The House of Gundelfingen was a Swabian noble family. First recorded in the 11th century, branches of the family held the lordships of Gundelfingen, Steusslingen and Justingen. Their ancestral seat was Burg Hohengundelfingen near Münsingen.

One Swigger von Gundelfingen is recorded in 1105. The division into three branches is a consequence of the turmoils of the interregnum after 1250. Hohengundelfingen castle was sold to the Habsburgs in 1293, with whom the Gundelfinger were in a feudal relationship until 1377. The Gundelfingen family rose to prominence in Swabia and Württemberg in the 15th century. The last representative of the family was Schweikhart von Gundelfingen (d. 1546). After his death, the Gundelfingen possessions passed to the Counts of Helfenstein.

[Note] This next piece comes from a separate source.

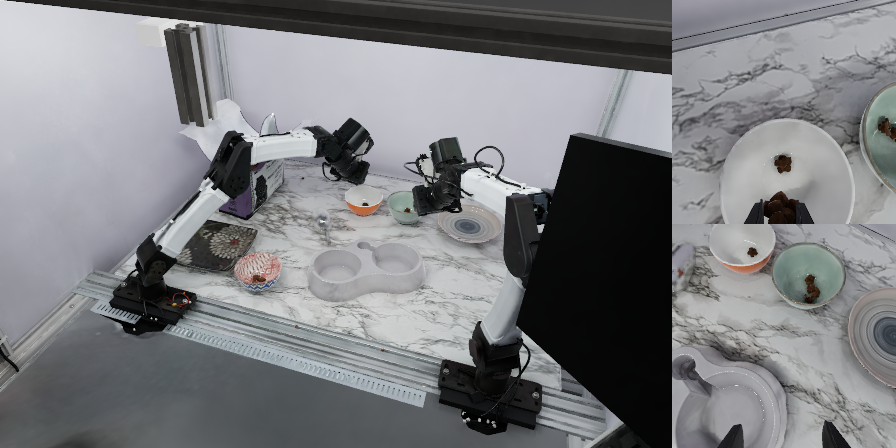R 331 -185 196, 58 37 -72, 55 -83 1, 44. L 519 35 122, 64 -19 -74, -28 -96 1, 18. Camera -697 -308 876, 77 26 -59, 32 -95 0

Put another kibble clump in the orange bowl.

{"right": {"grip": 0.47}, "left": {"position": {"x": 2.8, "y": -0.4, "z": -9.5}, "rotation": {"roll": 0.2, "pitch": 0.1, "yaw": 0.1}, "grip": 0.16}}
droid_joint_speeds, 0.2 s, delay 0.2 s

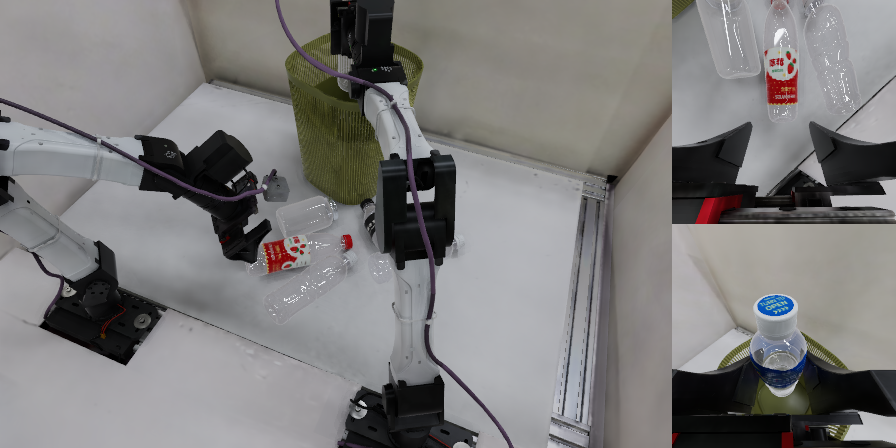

Notable members of the family include
- Konrad von Gundelfingen (1284–1302), as Konrad III prince-abbot of Kempten and anti-abbot of St. Gallen.
- Andreas von Gundelfingen, bishop of Würzburg (1303–1313)
- Konrad von Gundelfingen (Gundelfingen-Hellstein) (ca. 1270–1329), Deutschmeister of the Teutonic Order (1323-1329)
- Heinrich von Gundelfingen, prince-abbot of St Gallen (1411–1418)
- Heinrich von Gundelfingen (d. 1490), historiographer.